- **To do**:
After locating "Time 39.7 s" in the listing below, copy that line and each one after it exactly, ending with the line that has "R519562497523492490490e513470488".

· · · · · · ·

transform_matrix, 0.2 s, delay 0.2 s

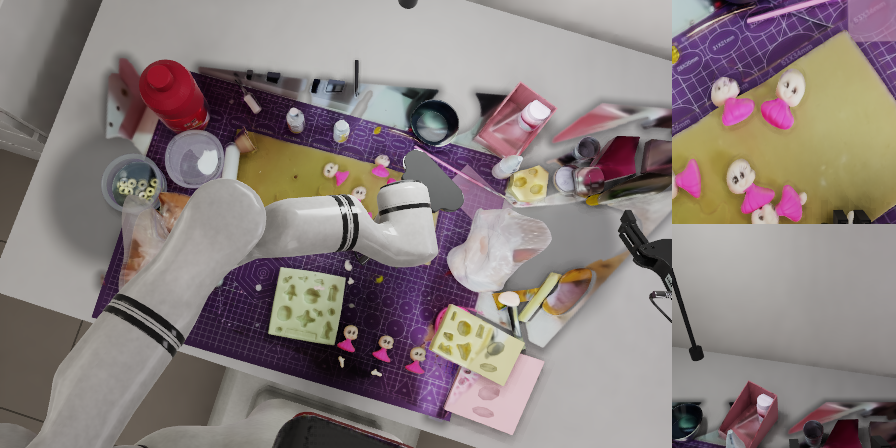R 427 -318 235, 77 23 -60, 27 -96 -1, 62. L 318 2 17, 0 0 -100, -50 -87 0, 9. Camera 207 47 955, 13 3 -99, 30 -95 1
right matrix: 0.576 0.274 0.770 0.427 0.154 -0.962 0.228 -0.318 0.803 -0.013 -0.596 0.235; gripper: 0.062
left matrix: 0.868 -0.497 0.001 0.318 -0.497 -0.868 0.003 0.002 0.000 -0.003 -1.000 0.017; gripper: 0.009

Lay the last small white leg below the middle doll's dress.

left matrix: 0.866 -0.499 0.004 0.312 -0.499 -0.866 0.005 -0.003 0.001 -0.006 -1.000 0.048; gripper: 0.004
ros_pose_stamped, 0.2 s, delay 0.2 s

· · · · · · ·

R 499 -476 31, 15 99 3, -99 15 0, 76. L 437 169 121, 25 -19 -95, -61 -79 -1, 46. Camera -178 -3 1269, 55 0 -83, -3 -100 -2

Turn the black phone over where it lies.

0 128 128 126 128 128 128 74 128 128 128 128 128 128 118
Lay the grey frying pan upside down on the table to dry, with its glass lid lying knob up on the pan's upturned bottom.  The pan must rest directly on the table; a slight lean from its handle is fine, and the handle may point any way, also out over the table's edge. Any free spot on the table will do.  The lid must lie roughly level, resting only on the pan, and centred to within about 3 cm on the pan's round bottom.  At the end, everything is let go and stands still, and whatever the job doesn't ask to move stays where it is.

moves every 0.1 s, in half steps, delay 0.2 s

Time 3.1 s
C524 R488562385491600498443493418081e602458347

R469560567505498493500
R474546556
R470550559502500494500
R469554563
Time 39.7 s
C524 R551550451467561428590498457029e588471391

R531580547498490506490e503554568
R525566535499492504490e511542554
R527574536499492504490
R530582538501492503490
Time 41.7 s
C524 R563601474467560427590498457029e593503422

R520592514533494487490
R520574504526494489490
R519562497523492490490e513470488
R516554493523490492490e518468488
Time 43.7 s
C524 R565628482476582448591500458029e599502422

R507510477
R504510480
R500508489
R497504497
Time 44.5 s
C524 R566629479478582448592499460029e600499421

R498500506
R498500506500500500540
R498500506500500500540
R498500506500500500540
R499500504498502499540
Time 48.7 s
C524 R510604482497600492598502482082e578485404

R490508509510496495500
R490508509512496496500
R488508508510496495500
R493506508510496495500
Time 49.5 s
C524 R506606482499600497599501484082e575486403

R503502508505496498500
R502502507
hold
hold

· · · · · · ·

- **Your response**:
Time 39.7 s
C524 R551550451467561428590498457029e588471391

R531580547498490506490e503554568
R525566535499492504490e511542554
R527574536499492504490
R530582538501492503490
Time 41.7 s
C524 R563601474467560427590498457029e593503422

R520592514533494487490
R520574504526494489490
R519562497523492490490e513470488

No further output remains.